Well, I rode on for an hour or more until the path led me down to the
very edge of the tide, where I had rough going over a cobbled strand. At
a certain place, which I need not describe, the girth slipped and I had
to dismount to tighten it. And now, friend, I've brought you into the
bit at last; and you can draw your own moral, for it was there, standing
almost in the wash, as I was--"
He seemed to hesitate on the phrase.
"You found the doubloon?" I finished for him.
"Winking up at me from the beach like a yellow eye!" he roared, and his
big fist crashed upon the table and dropped a silence between us. I sat
non-plused.
"Nobody could blame you after that," I said, at length, "for thinking
you had a lucky. As you tell it, the whole purpose of your Odyssey was
the finding of that pocket piece."
I should have laughed--had I not chanced to meet his clear blue gaze
fixed upon me with deadly candor.
"Is such your opinion?" he asked.
"You were certainly justified in backing the thing for all you were
worth," I answered lamely.
"I see I may have to punch your head after all." He smiled quietly.
"I've no skill to show you how it struck me; that's the trouble."

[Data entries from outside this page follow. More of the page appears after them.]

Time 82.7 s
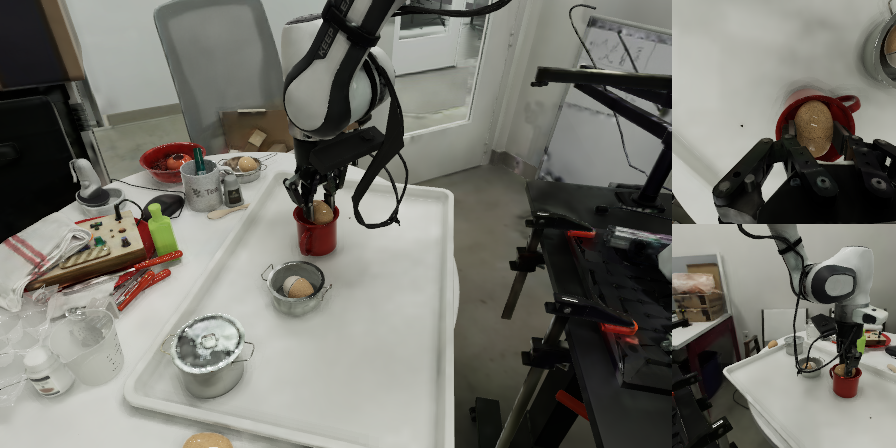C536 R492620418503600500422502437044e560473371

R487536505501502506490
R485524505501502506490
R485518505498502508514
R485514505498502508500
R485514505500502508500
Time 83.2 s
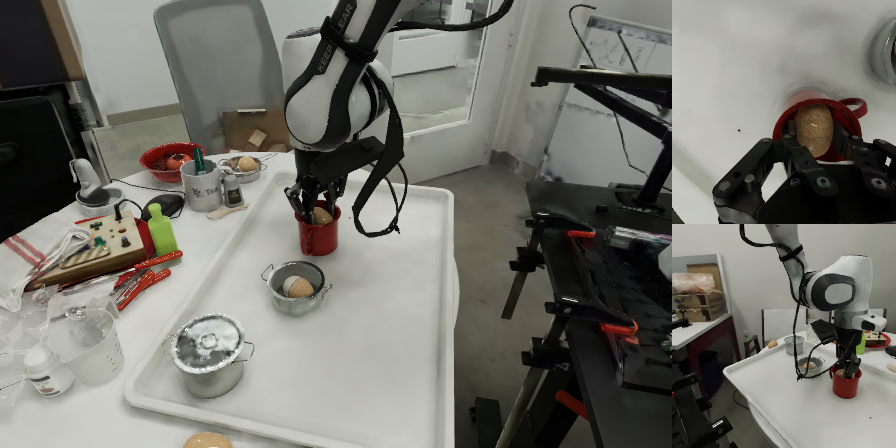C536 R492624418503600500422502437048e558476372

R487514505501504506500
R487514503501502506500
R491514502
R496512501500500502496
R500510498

He reached into his pocket again and this time brought out and
flattened carefully before him, with his powerful, deliberate hands, a
little red-bound pamphlet. "Then let me show you what I'd been reading
along the way."
* * * * *
I took the pamphlet from him with expectation at low ebb. It was the
guidebook to Madeira, a product of the local printer, I judged, thrown
together to catch the coppers of the tourist trade. I took it, I say,
rather skeptically, and glanced down the page to which he had folded;
but before I had scanned the half a shock went through me. My
incredulity vanished like mist in a wind. For here is what I read:
_As for the dixovery of this lovely Island of Maderia, which is
indeed a glorious pearl in the sea, it was probable in 1370; but
not by the Portuguese, which come much later. The first was
dixovered by sad accident by a lovely, oldest legend, by an
Englishman named Robin a Machin, Roberto Machim, or Robert Matcham.
He was brave lover of a too beautiful woman to describe, named Anna
d'Arfet, his dear love, which he could not marry because the
enterprise was not recommended by the patrons.